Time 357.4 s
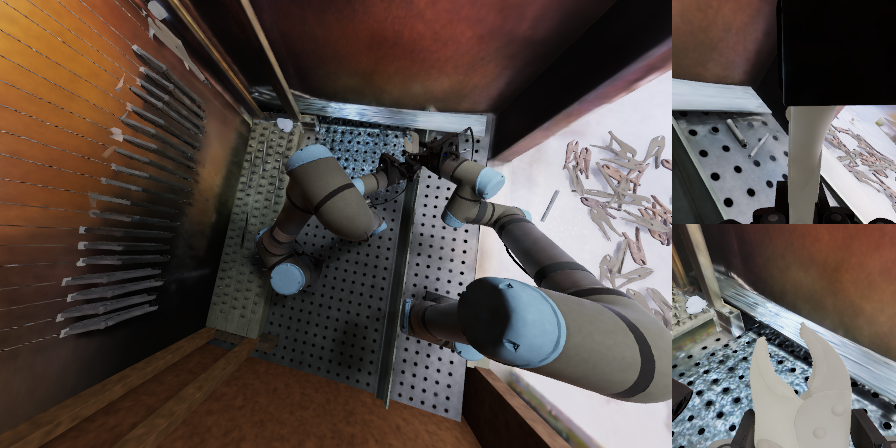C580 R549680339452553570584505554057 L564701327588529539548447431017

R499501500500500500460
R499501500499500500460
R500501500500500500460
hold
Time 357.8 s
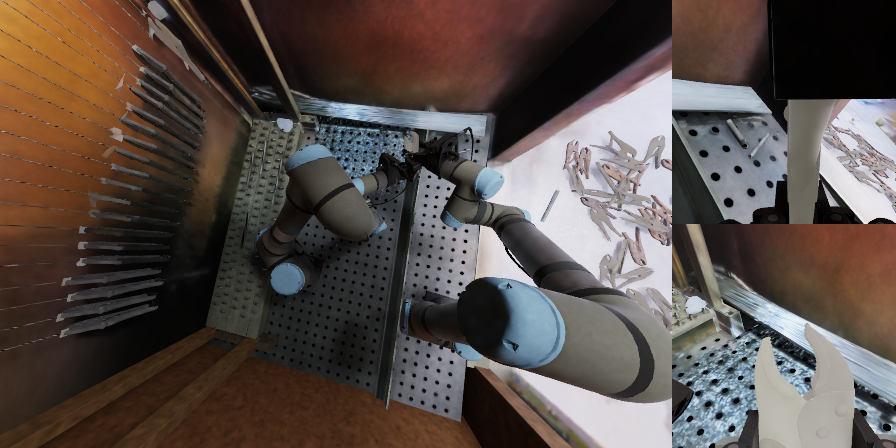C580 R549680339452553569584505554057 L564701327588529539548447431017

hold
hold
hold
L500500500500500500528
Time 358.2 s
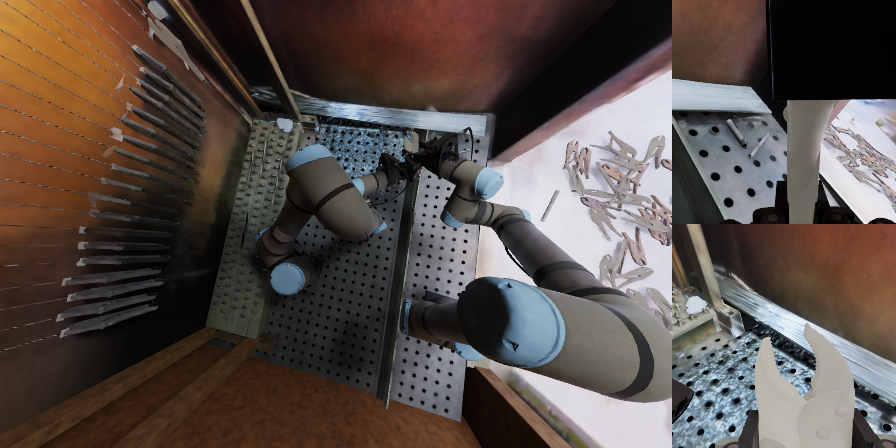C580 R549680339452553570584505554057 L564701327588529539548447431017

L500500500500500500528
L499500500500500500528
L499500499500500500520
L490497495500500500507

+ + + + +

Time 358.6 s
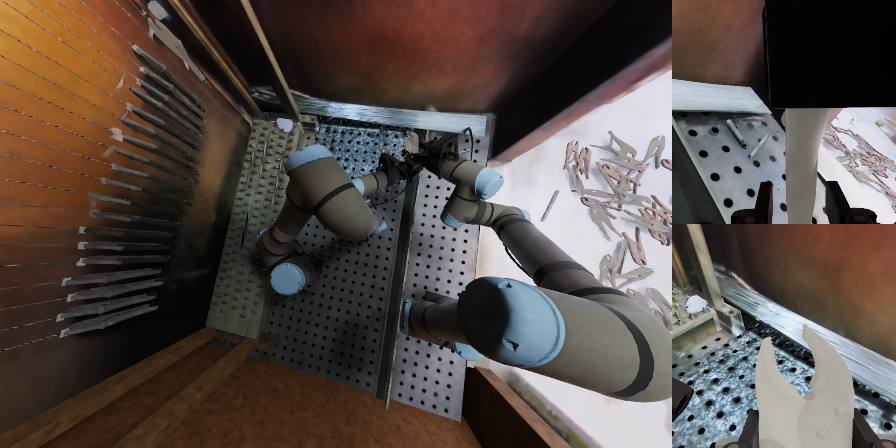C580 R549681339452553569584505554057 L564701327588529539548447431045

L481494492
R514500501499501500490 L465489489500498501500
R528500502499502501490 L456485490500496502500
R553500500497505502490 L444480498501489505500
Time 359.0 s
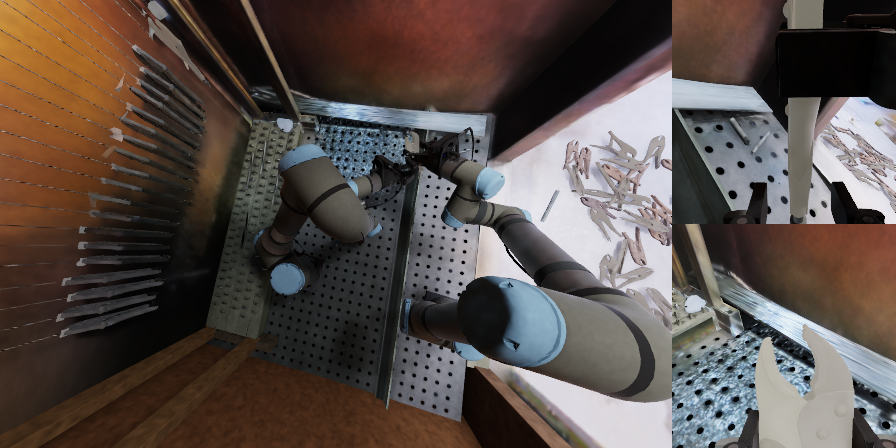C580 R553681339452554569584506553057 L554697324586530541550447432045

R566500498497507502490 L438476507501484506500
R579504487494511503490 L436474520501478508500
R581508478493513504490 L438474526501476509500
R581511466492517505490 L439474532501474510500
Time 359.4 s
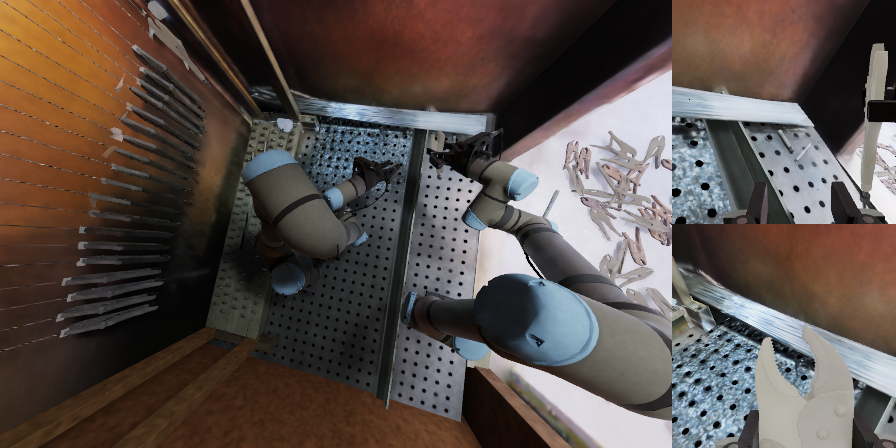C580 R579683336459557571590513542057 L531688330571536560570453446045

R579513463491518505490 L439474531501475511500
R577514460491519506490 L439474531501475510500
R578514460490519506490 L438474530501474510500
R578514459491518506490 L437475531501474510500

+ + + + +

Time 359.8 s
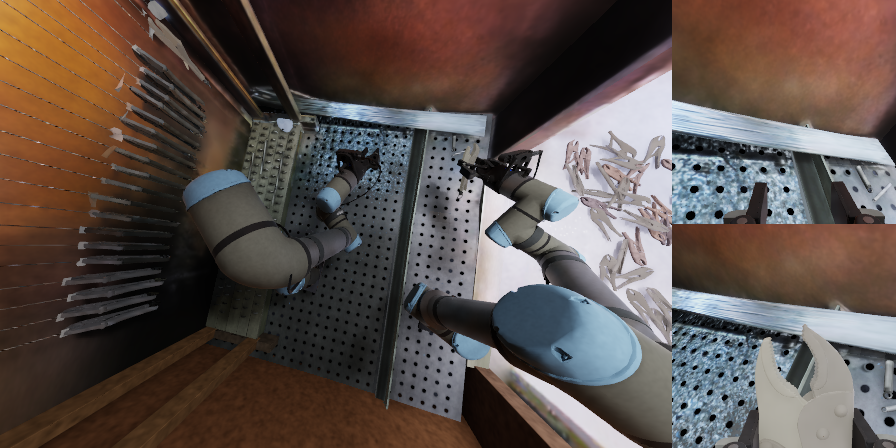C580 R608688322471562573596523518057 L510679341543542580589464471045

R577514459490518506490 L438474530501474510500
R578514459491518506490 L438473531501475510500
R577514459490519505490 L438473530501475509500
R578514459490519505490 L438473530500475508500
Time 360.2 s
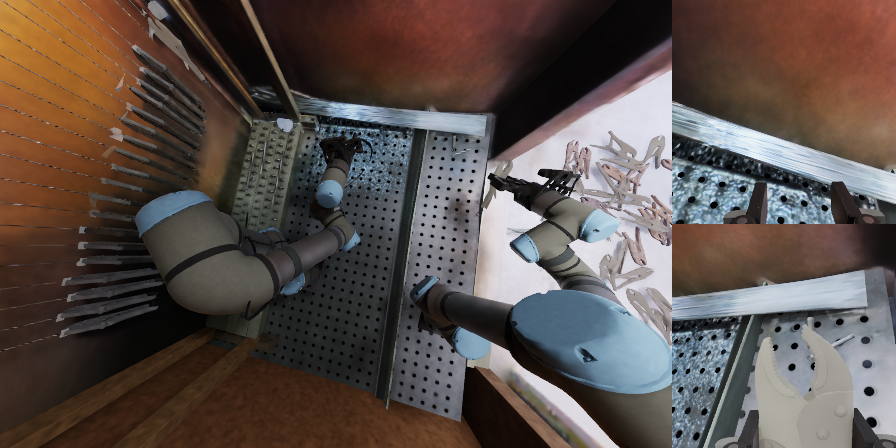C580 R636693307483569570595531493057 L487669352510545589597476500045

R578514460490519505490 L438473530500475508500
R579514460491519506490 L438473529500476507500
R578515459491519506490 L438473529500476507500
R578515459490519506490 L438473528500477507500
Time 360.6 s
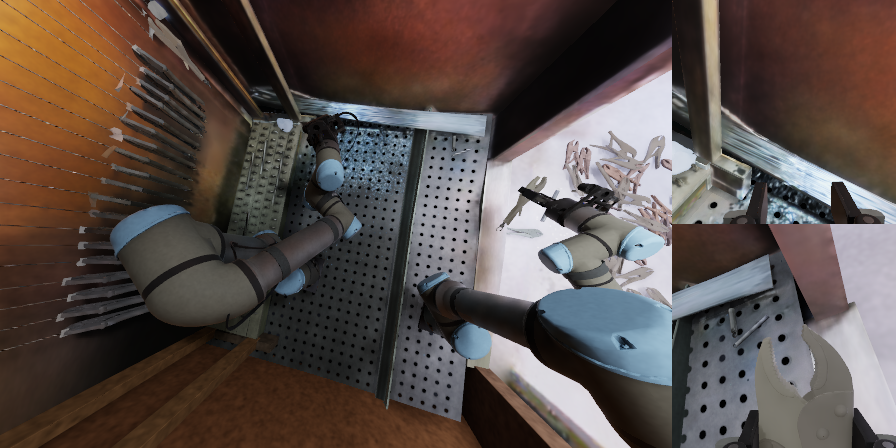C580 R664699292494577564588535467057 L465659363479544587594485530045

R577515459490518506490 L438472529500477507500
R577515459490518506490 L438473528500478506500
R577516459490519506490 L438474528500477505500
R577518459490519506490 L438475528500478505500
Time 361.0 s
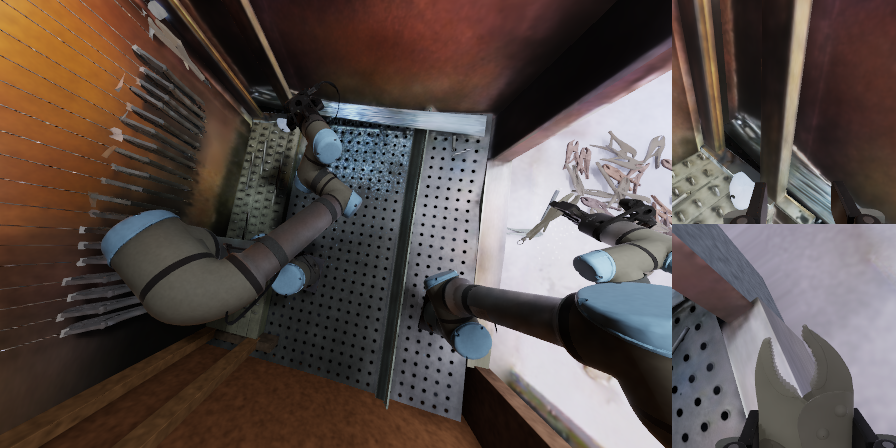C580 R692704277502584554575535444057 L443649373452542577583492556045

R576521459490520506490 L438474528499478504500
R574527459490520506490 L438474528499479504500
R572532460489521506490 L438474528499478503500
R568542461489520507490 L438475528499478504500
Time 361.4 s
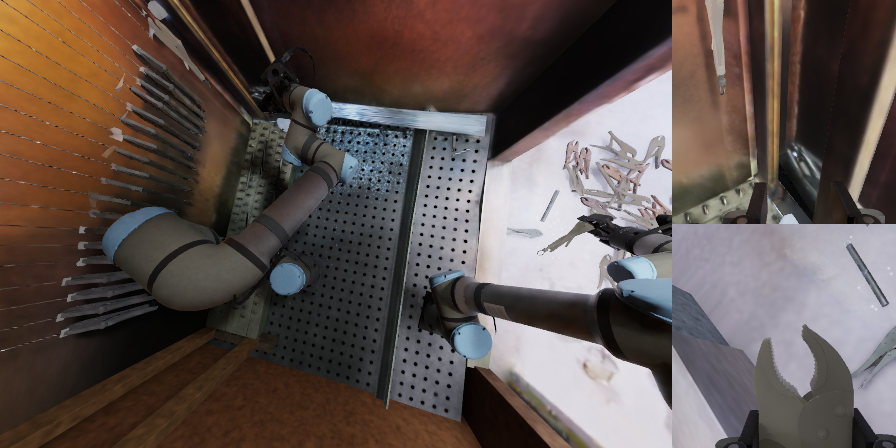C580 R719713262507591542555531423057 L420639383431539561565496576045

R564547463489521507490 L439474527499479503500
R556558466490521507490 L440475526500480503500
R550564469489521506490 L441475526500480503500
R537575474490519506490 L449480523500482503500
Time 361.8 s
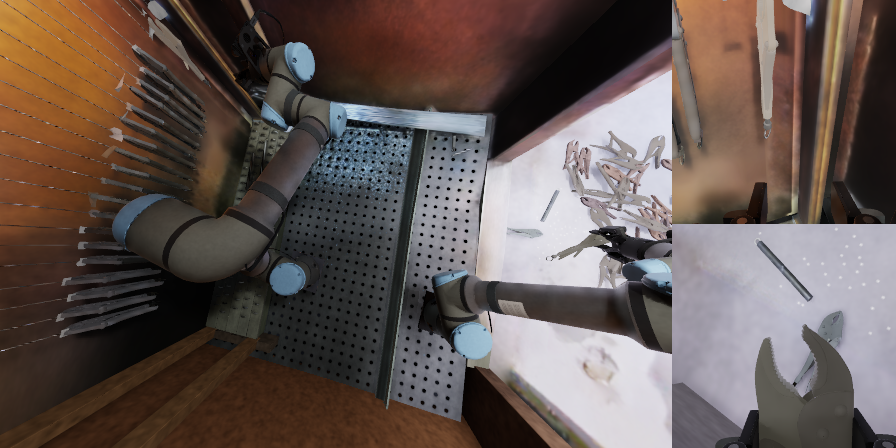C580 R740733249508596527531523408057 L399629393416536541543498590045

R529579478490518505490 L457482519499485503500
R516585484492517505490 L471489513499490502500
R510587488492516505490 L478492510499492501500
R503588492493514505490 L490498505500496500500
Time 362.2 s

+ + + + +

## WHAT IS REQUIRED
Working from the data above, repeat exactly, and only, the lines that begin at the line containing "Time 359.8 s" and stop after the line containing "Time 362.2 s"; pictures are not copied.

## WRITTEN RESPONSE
Time 359.8 s
C580 R608688322471562573596523518057 L510679341543542580589464471045

R577514459490518506490 L438474530501474510500
R578514459491518506490 L438473531501475510500
R577514459490519505490 L438473530501475509500
R578514459490519505490 L438473530500475508500
Time 360.2 s
C580 R636693307483569570595531493057 L487669352510545589597476500045

R578514460490519505490 L438473530500475508500
R579514460491519506490 L438473529500476507500
R578515459491519506490 L438473529500476507500
R578515459490519506490 L438473528500477507500
Time 360.6 s
C580 R664699292494577564588535467057 L465659363479544587594485530045

R577515459490518506490 L438472529500477507500
R577515459490518506490 L438473528500478506500
R577516459490519506490 L438474528500477505500
R577518459490519506490 L438475528500478505500
Time 361.0 s
C580 R692704277502584554575535444057 L443649373452542577583492556045

R576521459490520506490 L438474528499478504500
R574527459490520506490 L438474528499479504500
R572532460489521506490 L438474528499478503500
R568542461489520507490 L438475528499478504500
Time 361.4 s
C580 R719713262507591542555531423057 L420639383431539561565496576045

R564547463489521507490 L439474527499479503500
R556558466490521507490 L440475526500480503500
R550564469489521506490 L441475526500480503500
R537575474490519506490 L449480523500482503500
Time 361.8 s
C580 R740733249508596527531523408057 L399629393416536541543498590045

R529579478490518505490 L457482519499485503500
R516585484492517505490 L471489513499490502500
R510587488492516505490 L478492510499492501500
R503588492493514505490 L490498505500496500500
Time 362.2 s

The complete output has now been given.